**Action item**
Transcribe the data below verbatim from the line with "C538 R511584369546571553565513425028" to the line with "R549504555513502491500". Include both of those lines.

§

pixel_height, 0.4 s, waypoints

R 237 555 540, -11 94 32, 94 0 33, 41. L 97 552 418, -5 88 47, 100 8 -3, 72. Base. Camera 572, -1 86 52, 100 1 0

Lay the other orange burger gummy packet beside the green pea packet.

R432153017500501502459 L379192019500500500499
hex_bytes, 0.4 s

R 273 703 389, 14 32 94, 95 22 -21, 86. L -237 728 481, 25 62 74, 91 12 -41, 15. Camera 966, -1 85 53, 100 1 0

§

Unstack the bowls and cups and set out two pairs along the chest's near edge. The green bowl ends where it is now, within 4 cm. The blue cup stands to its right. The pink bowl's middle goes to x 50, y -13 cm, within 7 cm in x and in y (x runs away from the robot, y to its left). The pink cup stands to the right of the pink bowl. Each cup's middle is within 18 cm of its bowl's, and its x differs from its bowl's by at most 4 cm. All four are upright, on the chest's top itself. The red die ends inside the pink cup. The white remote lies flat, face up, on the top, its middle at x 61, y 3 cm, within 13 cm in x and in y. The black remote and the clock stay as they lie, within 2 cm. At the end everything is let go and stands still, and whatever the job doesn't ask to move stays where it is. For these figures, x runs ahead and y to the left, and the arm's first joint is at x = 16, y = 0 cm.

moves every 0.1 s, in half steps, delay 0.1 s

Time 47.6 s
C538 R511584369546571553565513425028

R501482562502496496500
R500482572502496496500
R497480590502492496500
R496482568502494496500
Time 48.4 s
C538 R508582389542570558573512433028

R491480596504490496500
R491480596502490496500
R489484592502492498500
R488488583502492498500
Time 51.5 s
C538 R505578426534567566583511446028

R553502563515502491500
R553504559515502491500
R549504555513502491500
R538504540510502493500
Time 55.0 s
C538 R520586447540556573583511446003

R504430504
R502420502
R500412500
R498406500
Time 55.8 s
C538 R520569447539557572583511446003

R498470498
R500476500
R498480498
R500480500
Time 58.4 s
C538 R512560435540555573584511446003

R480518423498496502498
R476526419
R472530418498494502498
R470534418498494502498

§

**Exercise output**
C538 R511584369546571553565513425028

R501482562502496496500
R500482572502496496500
R497480590502492496500
R496482568502494496500
Time 48.4 s
C538 R508582389542570558573512433028

R491480596504490496500
R491480596502490496500
R489484592502492498500
R488488583502492498500
Time 51.5 s
C538 R505578426534567566583511446028

R553502563515502491500
R553504559515502491500
R549504555513502491500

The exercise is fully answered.